Em 15 de janeiro de 2026, o Comitê de Bancos do Senado dos EUA adiou inesperadamente a deliberação prevista sobre o tão aguardado Digital Asset Market Clarity Act, marcando um revés significativo para os esforços de tornar lei uma regulamentação abrangente de cripto. A sessão, prevista para quinta-feira, foi cancelada na noite de quarta-feira após uma declaração pública do CEO da Coinbase, Brian Armstrong, de que sua empresa não poderia apoiar o projeto em sua forma atual.
A legislação, apresentada pela primeira vez pelo comitê no início desta semana, busca estabelecer um marco regulatório claro para ativos digitais definindo quando os tokens se qualificam como valores mobiliários, commodities ou outras classes de ativos. De acordo com suas disposições, a Commodity Futures Trading Commission assumiria a jurisdição primária sobre os mercados à vista de criptomoedas, refletindo a preferência de longa data da indústria pela supervisão da CFTC em relação à Securities and Exchange Commission. O ato também esclareceria os requisitos de divulgação para emissores de tokens e plataformas de negociação.
A oposição de Armstrong centrou-se em três questões-chave: restrições às ofertas de ações tokenizadas, que ele argumentou que sufocariam a inovação em valores mobiliários digitais; disposições que limitam incentivos de stablecoins, potencialmente restringindo programas de rendimento para clientes; e uma redação que poderia diminuir a autoridade da CFTC sobre os mercados de derivativos. Em uma postagem no X, o CEO da Coinbase, Armstrong, alertou que um projeto de lei falho poderia ser"pior do que nenhum projeto de lei" e pediu aos legisladores que abordassem as preocupações pendentes para evitar minar o crescimento da indústria e a competitividade dos EUA.
O presidente do comitê, Tim Scott, enfatizou que as negociações continuam em andamento e expressou otimismo de que audiências adicionais e consultas com as partes interessadas poderiam fechar lacunas na política. Scott observou o compromisso bipartidário de aprovar uma legislação significativa neste ano, mas reconheceu que questões complexas — como padrões de combate à lavagem de dinheiro e o tratamento de protocolos de finanças descentralizadas — exigem mais deliberação.
A reação do mercado ao atraso foi contida, com o bitcoin negociando próximo de US$ 96.500 e os índices mais amplos de criptomoedas mantendo-se estáveis, aguardando clareza sobre o cronograma revisado do projeto.
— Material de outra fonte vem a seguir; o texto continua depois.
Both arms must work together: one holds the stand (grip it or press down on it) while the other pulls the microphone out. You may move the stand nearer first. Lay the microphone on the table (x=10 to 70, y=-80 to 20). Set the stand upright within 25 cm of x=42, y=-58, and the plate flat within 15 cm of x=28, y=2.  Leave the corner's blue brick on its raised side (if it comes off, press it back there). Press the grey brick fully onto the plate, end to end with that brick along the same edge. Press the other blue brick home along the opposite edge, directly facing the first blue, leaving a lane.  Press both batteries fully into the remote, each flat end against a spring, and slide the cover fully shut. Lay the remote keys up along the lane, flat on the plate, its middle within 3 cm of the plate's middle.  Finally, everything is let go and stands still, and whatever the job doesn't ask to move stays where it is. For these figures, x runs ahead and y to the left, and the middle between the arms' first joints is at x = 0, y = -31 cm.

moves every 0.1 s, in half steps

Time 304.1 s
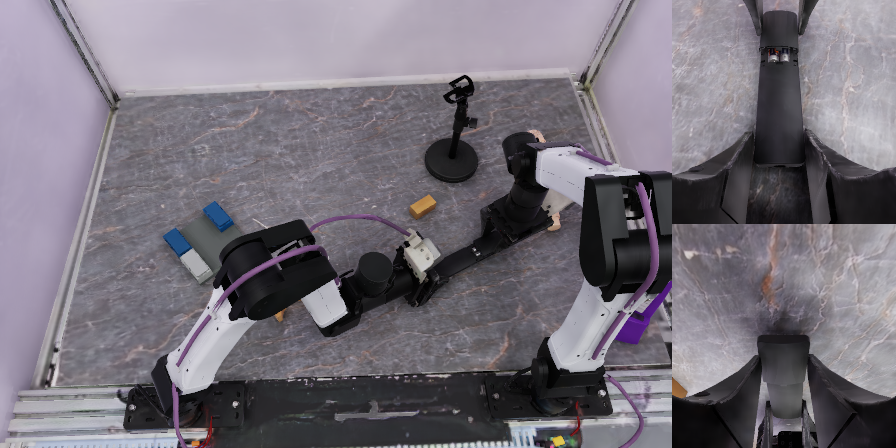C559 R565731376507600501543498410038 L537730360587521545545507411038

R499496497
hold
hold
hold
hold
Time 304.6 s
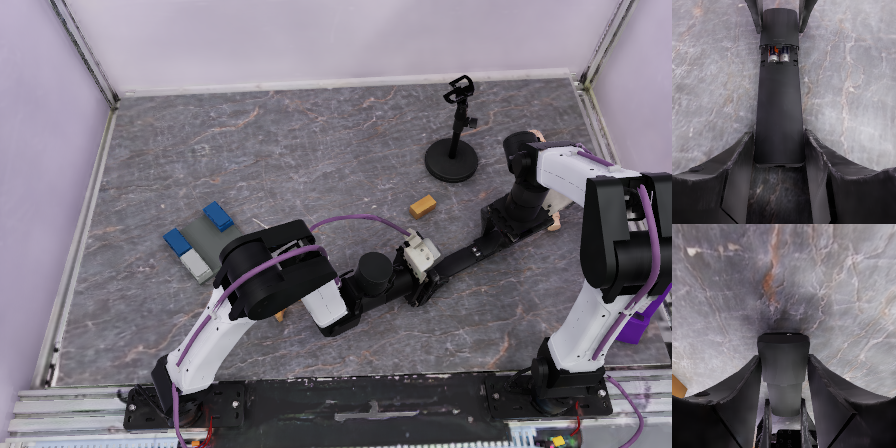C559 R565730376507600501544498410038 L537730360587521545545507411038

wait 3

Analistas veem o adiamento como uma oportunidade para os formuladores de políticas refinarem a linguagem sobre salvaguardas de stablecoins e definições de commodities digitais, mas alertam que o impasse persistente pode prolongar a incerteza jurídica e sufocar investimentos institucionais.
Com as eleições midterm dos EUA previstas para novembro de 2026, a janela para aprovação está se estreitando. Grupos da indústria e coalizões de defesa intensificaram os esforços de lobby para influenciar as emendas draft antes de qualquer nova data de marcação. As partes interessadas ressaltam que uma estrutura regulatória equilibrada poderia destravar trilhões de dólares em capital institucional, enquanto uma abordagem descoordenada corre o risco de levar a inovação para o exterior.
À medida que os legisladores voltam às revisões de rascunho, todos os olhos permanecerão no próximo cronograma de reuniões do Comitê de Bancos do Senado e na possível formação de um grupo de trabalho bipartidário para reconciliar interesses divergentes dentro do ecossistema cripto e do setor financeiro tradicional.